Since about 20% of US electricity is produced by entities below the threshold, it makes the bill "less aggressive" in driving renewable energy production, said Jack Ihle, Washington-based associate director of climate change and clean energy for energy market information firm IHS Inc.

The momentum for a federal RES after years of stalled efforts in Congress bodes well for the renewable energy sector, said Gabriel Alonso, CEO of Horizon Power Wind Energy in Houston, Texas. "I'm confident we will have a RES that will make a difference in the near future," he said.

But the federal targets are seen by renewable energy developers as insufficient to spur significant demand beyond that which is already driven by state mandates. "Some states already have more aggressive goals than [the federal RES bills] so the higher the better," said Pat Agudow, vice-president of administration and policy management for solar product supplier Opel International in Shelton, Connecticut.

Congress should encourage renewable energy development in US regions without standards, specifically the south-east, while doing nothing to discourage the states that already have mandates, either through pre-emption or an adverse interaction with carbon legislation, said John Geesman, co-chairman of the board of directors of the American Council on Renewable Energy in Washington, DC.

"That's a difficult legal balance," he said. "But I think if you look at most of the states with aggressive [renewable portfolio standard] programmes, there's less interest in the positive side of federal legislation and more apprehension of the potential negative effect."

The House bill clarifies that US states can implement feed-in tariffs, a mechanism designed to encourage renewable energy development by requiring utilities to purchase energy generated by renewables at above-market rates set by the government. Since the House has adopted the RES with the feed-in tariff, the Senate will be lobbied heavily to include it in its bill, Agudow said.
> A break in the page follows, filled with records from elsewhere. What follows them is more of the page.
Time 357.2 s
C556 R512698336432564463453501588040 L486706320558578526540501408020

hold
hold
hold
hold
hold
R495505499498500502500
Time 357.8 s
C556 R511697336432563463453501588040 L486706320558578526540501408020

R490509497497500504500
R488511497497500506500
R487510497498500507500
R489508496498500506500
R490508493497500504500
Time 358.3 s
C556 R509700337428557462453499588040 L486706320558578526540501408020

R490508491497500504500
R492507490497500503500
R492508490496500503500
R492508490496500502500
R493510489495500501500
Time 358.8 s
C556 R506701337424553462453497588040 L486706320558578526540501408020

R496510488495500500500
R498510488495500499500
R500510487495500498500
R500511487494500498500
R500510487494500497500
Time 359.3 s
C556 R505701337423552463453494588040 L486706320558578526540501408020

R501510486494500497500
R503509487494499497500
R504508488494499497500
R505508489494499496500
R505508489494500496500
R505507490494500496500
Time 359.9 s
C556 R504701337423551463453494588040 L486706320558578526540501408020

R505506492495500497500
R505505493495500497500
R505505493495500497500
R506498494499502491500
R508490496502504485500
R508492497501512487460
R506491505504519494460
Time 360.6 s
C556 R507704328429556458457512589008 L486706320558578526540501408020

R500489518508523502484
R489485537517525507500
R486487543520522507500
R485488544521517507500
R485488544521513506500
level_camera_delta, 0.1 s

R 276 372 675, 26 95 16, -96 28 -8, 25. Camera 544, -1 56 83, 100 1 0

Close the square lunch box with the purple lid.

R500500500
California adopted a feed-in tariff in 2008 to support the development of up to 480MW of renewable generating capacity from small facilities while other states are considering implementing tariffs.

The feed-in tariff provides guaranteed rates of return for long periods of time and requires the least amount of up-front capital from the government, but can be vulnerable to fraud if the programmes are improperly structured, said Frank Middleton, vice-president of marketing for Opel. "The feed-in tariff is the one we're favouring the most because we've seen how well it's worked in Europe," he said. "It's not the perfect model, but it's probably the best model we know of."